An average gain of $65 is clearly better than the $50 average gain Sklansky shows from declining the first bet and taking only the second one with the bigger edge. And it’s way better than the average net gain of only $35 that Sklansky shows for taking both bets of the two-bet series. The mistake Sklansky made in coming up with this diminished $35 gain is his assumption that even on those occasions when the player wins his first bet and profits $120, he will still bet only $100 of his $220 bankroll when the second, more advantageous bet comes along.

Sklansky’s analysis would only have validity if we assumed that all bets were limited to $100, and that there would be no blind/ante costs eating away at the $100 while waiting for the second bet opportunity. His analysis also assumes that the blinds, and the cost of playing, were not rising from day one to day two.

But this is rarely the case in a no-limit tournament, and since the cost of playing keeps going up, and the blinds keep rising, the player who declines that 10% shot to increase his chips from $100 to $220, will probably not even be around when that 50% betting opportunity appears tomorrow. In fact, in a tournament, how much of that $100 would still be left to bet with when that more advantageous bet comes along?

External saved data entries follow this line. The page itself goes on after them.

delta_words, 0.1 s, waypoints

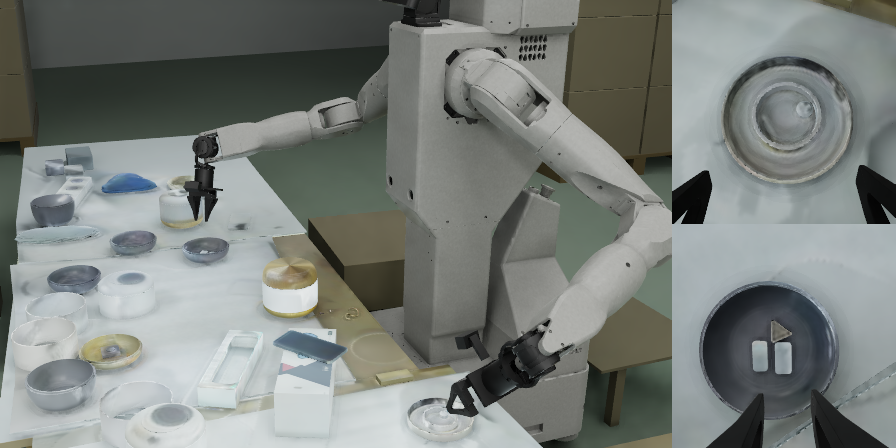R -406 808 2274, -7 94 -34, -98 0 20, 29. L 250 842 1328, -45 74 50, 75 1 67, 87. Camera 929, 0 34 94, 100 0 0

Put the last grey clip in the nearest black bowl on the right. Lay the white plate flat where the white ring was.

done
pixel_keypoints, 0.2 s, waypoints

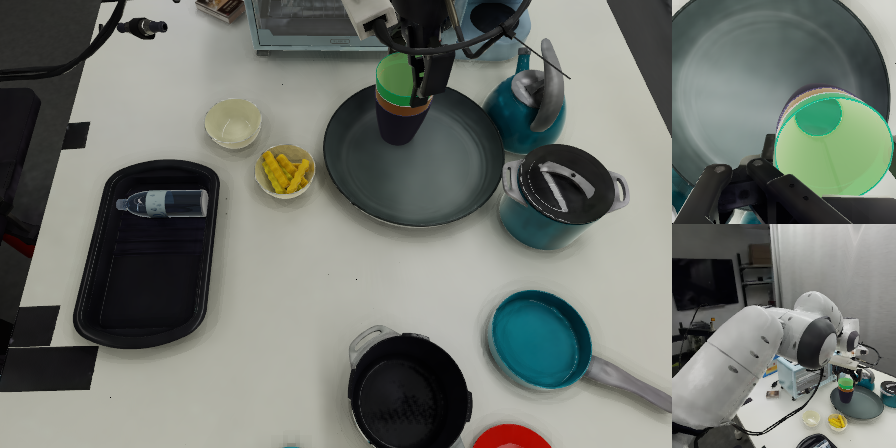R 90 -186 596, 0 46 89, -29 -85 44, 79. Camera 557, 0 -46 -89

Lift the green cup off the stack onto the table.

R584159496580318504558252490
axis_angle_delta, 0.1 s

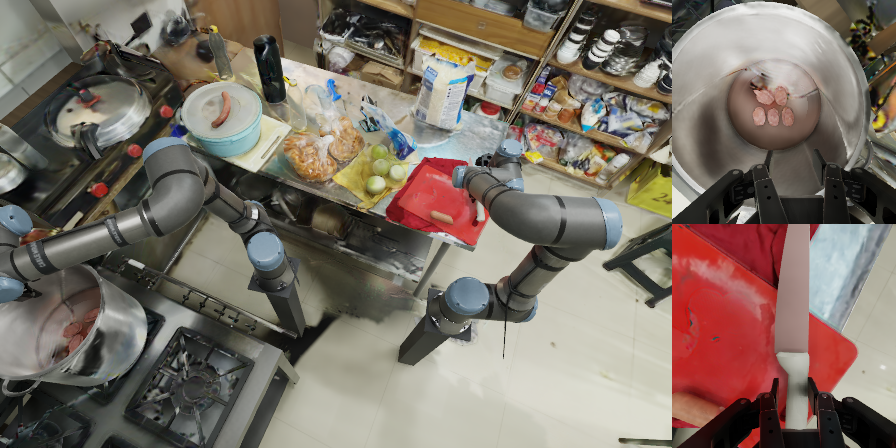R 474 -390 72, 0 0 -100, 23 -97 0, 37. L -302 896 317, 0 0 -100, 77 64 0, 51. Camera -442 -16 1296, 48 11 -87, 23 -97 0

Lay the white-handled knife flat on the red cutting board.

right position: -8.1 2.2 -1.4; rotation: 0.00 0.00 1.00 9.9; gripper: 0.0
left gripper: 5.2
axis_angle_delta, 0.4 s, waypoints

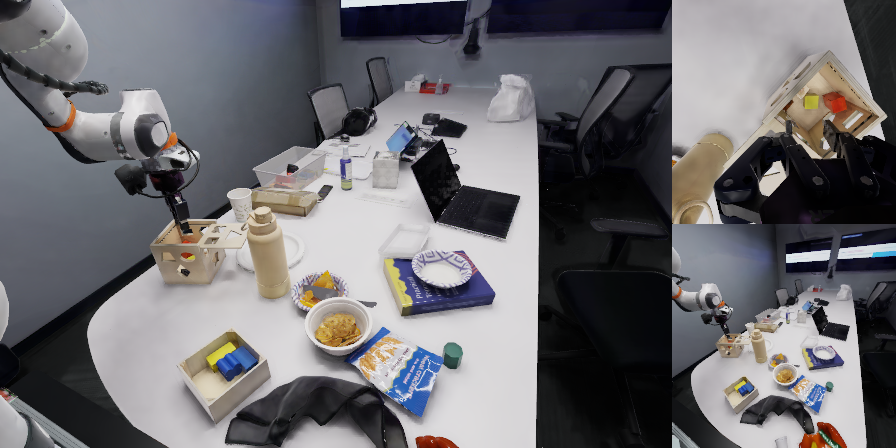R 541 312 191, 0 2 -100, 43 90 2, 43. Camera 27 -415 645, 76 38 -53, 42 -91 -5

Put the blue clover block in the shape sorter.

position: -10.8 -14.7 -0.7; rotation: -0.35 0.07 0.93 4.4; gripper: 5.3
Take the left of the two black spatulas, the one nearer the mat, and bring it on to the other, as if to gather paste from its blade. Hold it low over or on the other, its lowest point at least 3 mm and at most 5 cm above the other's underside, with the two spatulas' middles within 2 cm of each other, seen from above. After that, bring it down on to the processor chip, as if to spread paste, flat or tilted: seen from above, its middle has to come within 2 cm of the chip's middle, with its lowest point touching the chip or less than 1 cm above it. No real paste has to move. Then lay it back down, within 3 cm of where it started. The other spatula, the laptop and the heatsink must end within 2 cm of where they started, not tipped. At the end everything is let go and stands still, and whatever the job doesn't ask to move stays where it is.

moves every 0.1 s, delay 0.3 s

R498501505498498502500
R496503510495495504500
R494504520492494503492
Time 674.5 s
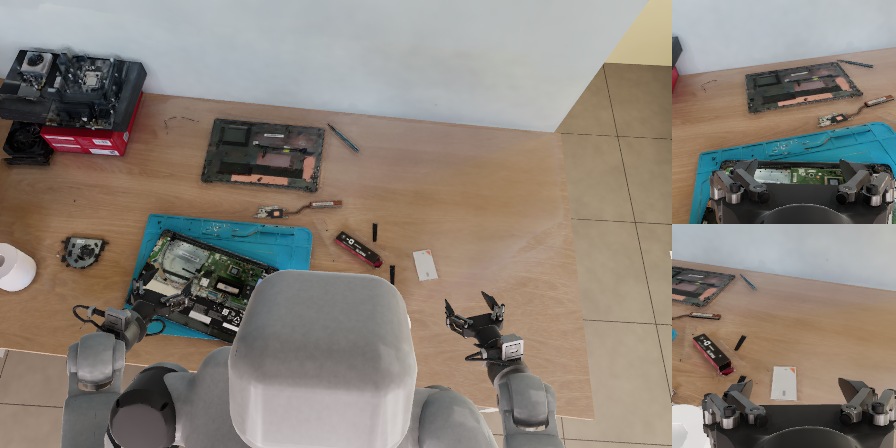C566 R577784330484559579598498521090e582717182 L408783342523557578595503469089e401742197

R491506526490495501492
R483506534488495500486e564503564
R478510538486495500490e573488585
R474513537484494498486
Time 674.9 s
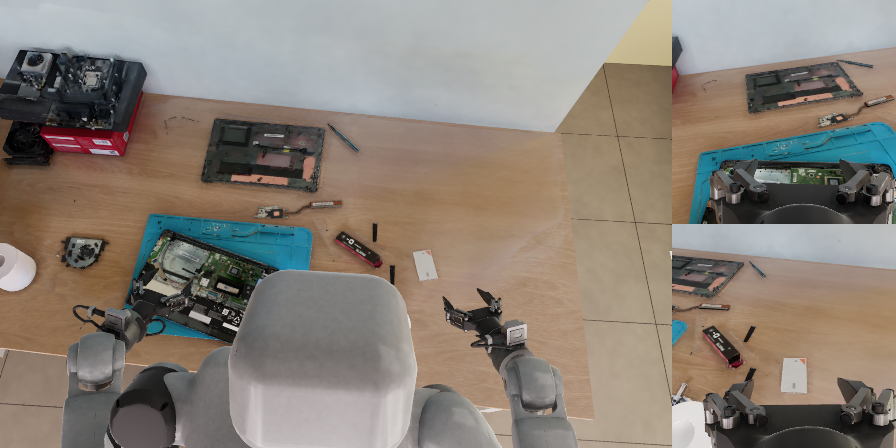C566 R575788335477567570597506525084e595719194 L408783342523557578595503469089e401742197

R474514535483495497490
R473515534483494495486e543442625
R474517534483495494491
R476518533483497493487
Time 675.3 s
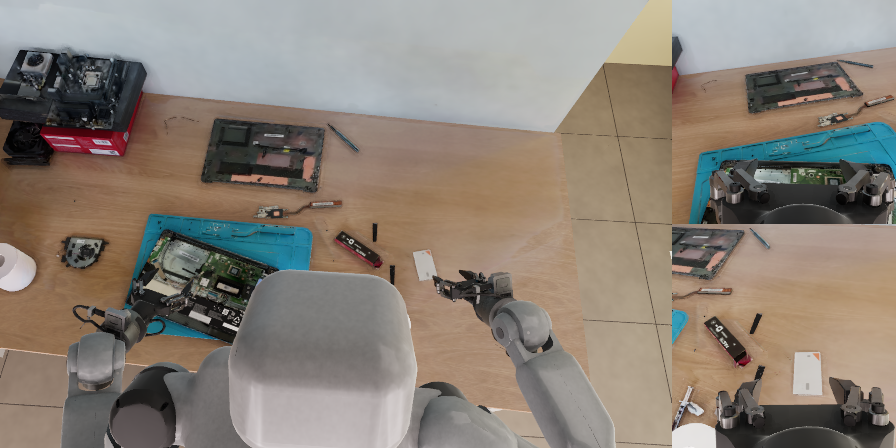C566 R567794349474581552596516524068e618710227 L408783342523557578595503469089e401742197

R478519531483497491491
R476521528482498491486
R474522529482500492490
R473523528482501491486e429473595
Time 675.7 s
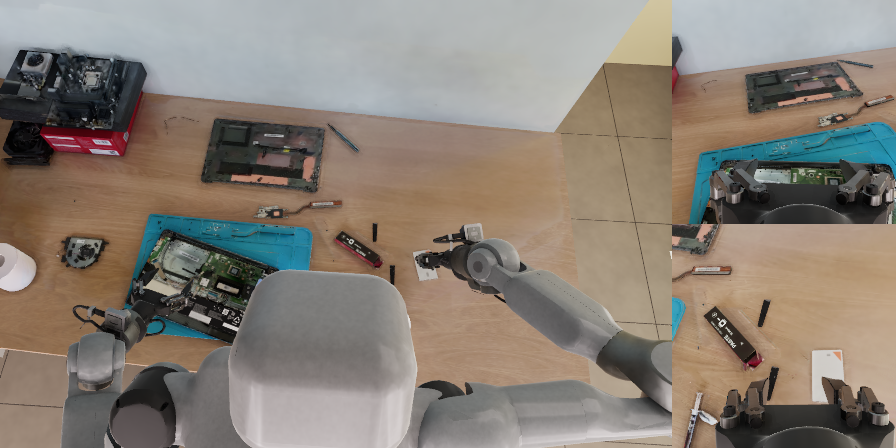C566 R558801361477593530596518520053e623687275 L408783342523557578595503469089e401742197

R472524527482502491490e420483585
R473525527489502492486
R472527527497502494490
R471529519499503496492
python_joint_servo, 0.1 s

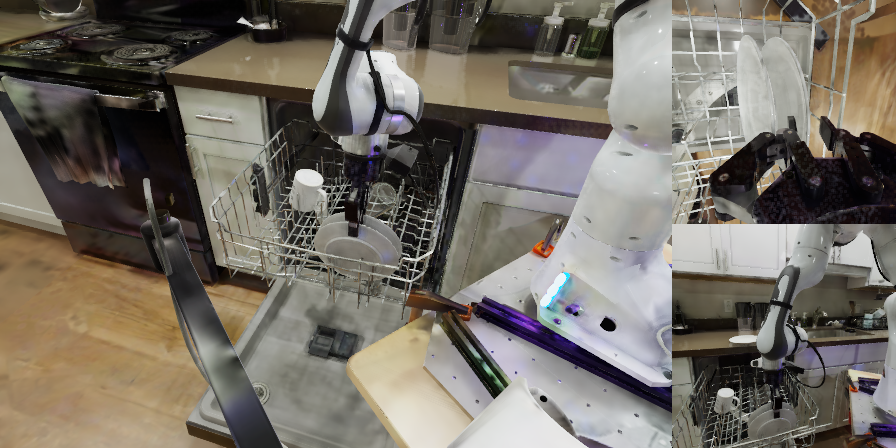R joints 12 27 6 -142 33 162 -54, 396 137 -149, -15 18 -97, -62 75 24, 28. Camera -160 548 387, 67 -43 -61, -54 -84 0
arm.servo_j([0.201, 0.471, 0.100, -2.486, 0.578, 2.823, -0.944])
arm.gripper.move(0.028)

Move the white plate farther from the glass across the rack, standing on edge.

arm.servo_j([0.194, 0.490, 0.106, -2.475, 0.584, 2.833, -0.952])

Sklansky’s assumption that you “know” that a bet with five times the advantage will appear later may be true in many tournaments that last a very long time, but it makes a big difference in a tournament how much later it appears. And it is incorrect for Sklansky to assume that by the time of the later-appearing bet—when the blinds will have gone up, and the field will have been diminished, giving all remaining players bigger chip stacks—that the player who won the first bet would not go all-in on the second bet, but limit his bet to $100.

Sklansky’s example is irrelevant for developing a tournament strategy because it fails to account for tournament structure—a critical factor he often ignores in his mathematical analyses of tournaments. He believes that his example demonstrates that there is a dollar cost to early risks with small advantages, when, in fact, he is demonstrating that this cost really exists only for players who fail to use the chips they earn.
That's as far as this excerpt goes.